- Tuscola Township, Michigan Location within the state of Michigan
- Coordinates: 43°20′53″N 83°38′13″W﻿ / ﻿43.34806°N 83.63694°W
- Country: United States
- State: Michigan
- County: Tuscola

Area
- • Total: 33.1 sq mi (85.6 km^{2})
- • Land: 33.0 sq mi (85.4 km^{2})
- • Water: 0.077 sq mi (0.2 km^{2})
- Elevation: 682 ft (208 m)

Population (2020)
- • Total: 1,978
- • Density: 60.0/sq mi (23.2/km^{2})
- Time zone: UTC-5 (Eastern (EST))
- • Summer (DST): UTC-4 (EDT)
- ZIP code: 48768 (Vassar) 48734 (Frankenmuth)
- Area code: 989
- FIPS code: 26-80940
- GNIS feature ID: 1627180
- Website: https://tuscolatownship.org/

= Tuscola Township, Michigan =

Tuscola Township (/ˈtʌs.koʊlə/ tuss-KOH-lə) is a civil township of Tuscola County in the U.S. state of Michigan. The population was 1,978 at the 2020 census.

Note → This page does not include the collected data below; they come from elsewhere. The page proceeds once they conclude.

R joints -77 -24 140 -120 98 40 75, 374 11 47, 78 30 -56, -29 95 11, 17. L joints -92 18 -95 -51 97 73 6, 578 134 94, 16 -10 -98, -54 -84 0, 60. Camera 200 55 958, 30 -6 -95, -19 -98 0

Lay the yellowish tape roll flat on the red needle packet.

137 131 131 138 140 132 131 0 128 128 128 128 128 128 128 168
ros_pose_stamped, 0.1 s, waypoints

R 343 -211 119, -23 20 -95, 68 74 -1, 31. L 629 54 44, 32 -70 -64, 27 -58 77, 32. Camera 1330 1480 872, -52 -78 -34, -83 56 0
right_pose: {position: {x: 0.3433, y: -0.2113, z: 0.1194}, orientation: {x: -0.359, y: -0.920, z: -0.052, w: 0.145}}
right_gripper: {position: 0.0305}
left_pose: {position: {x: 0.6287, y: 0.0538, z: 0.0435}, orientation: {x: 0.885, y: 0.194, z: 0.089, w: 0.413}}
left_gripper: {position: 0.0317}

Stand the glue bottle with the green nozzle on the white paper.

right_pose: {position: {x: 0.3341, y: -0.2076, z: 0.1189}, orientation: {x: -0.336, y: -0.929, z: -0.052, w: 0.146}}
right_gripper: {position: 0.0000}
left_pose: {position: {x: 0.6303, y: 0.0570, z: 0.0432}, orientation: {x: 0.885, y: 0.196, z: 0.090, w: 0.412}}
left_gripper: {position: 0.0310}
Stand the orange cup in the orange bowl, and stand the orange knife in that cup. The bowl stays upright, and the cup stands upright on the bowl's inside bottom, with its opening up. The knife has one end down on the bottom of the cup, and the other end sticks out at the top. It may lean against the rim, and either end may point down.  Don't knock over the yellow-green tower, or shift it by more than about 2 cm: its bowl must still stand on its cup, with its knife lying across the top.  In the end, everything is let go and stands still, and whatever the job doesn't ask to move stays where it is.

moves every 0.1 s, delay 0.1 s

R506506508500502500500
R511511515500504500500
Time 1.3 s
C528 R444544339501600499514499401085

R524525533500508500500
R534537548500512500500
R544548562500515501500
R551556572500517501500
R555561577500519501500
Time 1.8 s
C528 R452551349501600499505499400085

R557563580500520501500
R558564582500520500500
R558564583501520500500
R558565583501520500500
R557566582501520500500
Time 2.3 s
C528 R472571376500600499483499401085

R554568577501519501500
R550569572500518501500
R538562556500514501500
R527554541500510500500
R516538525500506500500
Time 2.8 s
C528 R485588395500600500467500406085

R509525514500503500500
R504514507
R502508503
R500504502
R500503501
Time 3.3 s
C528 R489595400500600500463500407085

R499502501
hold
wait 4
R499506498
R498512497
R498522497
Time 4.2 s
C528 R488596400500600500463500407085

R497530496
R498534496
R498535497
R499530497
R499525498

The city of Vassar is to the northeast and incorporates some land from the survey township that forms the basis for the present civil township.

==History==
The township was established in 1840 as a township of Saginaw County and encompassed all of Tuscola County, which had been created by an Act of the Michigan Legislature on April 1, 1840, from land in Sanilac County and attached for administrative purposes to Saginaw County.

== Communities ==
- Tuscola is an unincorporated community in the Township North and South of the Cass River in section 28 at Bray Road . A post off named "Worth" was established on March 6, 1848, with Ebenezer Davis as the first postmaster. The name changed to Tuscola on January 8, 1875. The community was platted in 1850 and the post office operated until January 5, 1962. The plat for the Village of Tuscola south of the River was filed in 1861. The Muro Matheson Addition to the Village plat was filed in May 1868. The city of Vassar post office with ZIP code 48768 provides P.O. Box service.

==Geography==
According to the United States Census Bureau, the township has a total area of 33.0 sqmi, of which 33.0 sqmi is land and 0.1 sqmi (0.27%) is water.

==Demographics==
As of the census of 2000, there were 2,152 people, 793 households, and 623 families residing in the township. The population density was 65.3 PD/sqmi. There were 826 housing units at an average density of 25.1 per square mile (9.7/km^{2}). The racial makeup of the township was 98.37% White, 0.42% Native American, 0.33% Asian, 0.65% from other races, and 0.23% from two or more races. Hispanic or Latino of any race were 1.21% of the population.

There were 793 households, out of which 34.4% had children under the age of 18 living with them, 69.6% were married couples living together, 6.2% had a female householder with no husband present, and 21.4% were non-families. 18.3% of all households were made up of individuals, and 9.5% had someone living alone who was 65 years of age or older. The average household size was 2.71 and the average family size was 3.09.

In the township the population was spread out, with 27.3% under the age of 18, 6.7% from 18 to 24, 27.7% from 25 to 44, 25.7% from 45 to 64, and 12.6% who were 65 years of age or older. The median age was 37 years. For every 100 females, there were 97.6 males. For every 100 females age 18 and over, there were 95.7 males.

The median income for a household in the township was $49,130, and the median income for a family was $53,750. Males had a median income of $40,568 versus $24,231 for females. The per capita income for the township was $18,986. About 3.3% of families and 4.4% of the population were below the poverty line, including 3.6% of those under age 18 and 5.7% of those age 65 or over.